There is not much reason to write another package for making simple ordination plots with ggplot
. Gavin Simpson wrote his ggvegan
package to provide autoplot
methods for several classes of vegan
ordination objects with ggplot
. Phyloseq
has been available for several years now, and includes wrappers for making ordinations and plotting them. The plot functions usually work with ordination objects made with vegan
functions, too. The ggord
package makes bi- and tri-plots with ordinations made with vegan
and other packages. And it is really not difficult to write your own code - examples and scripts abound on the web. But I am not aware of a package including functions for implementing several vegan
style plots I frequently use. Fitting environmental variables as vectors to an ordination with envfit
, for example. Or delineating treatment groups with hulls, spiders, and ellipses with vegan
’s family of ordi-
functions. Hence my foray into the field with this package, ggordiplots
.
vegan
includes a family of functions for delineating treatment groups in an ordination plot: ordihull
for enclosing all points for a treatment within a polygon, ordispider
for linking all points for a treatment to their group centroid with line segments, and ordiellipse
for scaling ellipses about group centroids in a variety of ways.
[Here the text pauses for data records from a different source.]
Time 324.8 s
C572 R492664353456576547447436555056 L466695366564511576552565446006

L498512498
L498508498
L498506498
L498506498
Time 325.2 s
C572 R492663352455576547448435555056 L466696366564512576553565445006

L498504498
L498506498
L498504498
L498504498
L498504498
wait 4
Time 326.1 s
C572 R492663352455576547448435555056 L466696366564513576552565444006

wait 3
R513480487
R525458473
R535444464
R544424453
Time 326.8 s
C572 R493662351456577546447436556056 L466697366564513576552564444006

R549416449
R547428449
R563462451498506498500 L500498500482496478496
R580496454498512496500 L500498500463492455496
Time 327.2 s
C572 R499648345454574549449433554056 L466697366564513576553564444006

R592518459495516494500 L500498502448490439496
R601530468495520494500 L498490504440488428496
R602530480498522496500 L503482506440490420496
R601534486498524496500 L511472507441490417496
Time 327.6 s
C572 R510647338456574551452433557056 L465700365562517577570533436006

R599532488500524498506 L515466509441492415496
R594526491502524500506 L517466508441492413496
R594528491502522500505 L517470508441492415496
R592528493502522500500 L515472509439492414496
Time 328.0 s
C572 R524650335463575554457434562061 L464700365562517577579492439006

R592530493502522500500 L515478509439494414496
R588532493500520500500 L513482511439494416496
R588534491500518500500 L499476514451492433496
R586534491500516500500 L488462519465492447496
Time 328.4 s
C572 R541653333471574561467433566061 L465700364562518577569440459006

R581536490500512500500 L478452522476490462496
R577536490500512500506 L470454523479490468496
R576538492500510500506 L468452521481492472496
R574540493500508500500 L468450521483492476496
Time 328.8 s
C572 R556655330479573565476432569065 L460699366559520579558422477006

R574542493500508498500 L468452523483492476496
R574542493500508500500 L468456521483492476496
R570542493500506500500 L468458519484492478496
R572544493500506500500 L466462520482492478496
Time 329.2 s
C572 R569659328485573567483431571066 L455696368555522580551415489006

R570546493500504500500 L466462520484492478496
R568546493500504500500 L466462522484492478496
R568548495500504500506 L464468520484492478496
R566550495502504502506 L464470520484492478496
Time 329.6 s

I have collected all of these features into a single function, gg_ordiplot
; each feature may be turned on or off with a logical as an argument. Usage (copied from the documentation available by entering ?gg_ordiplot
) is:
gg_ordiplot(ord, groups, scaling = 1, choices = c(1, 2), kind = c("sd", "se", "ehull"),
conf = NULL, show.groups = "all", ellipse = TRUE, label = FALSE, hull = FALSE,
spiders = FALSE, plot = TRUE)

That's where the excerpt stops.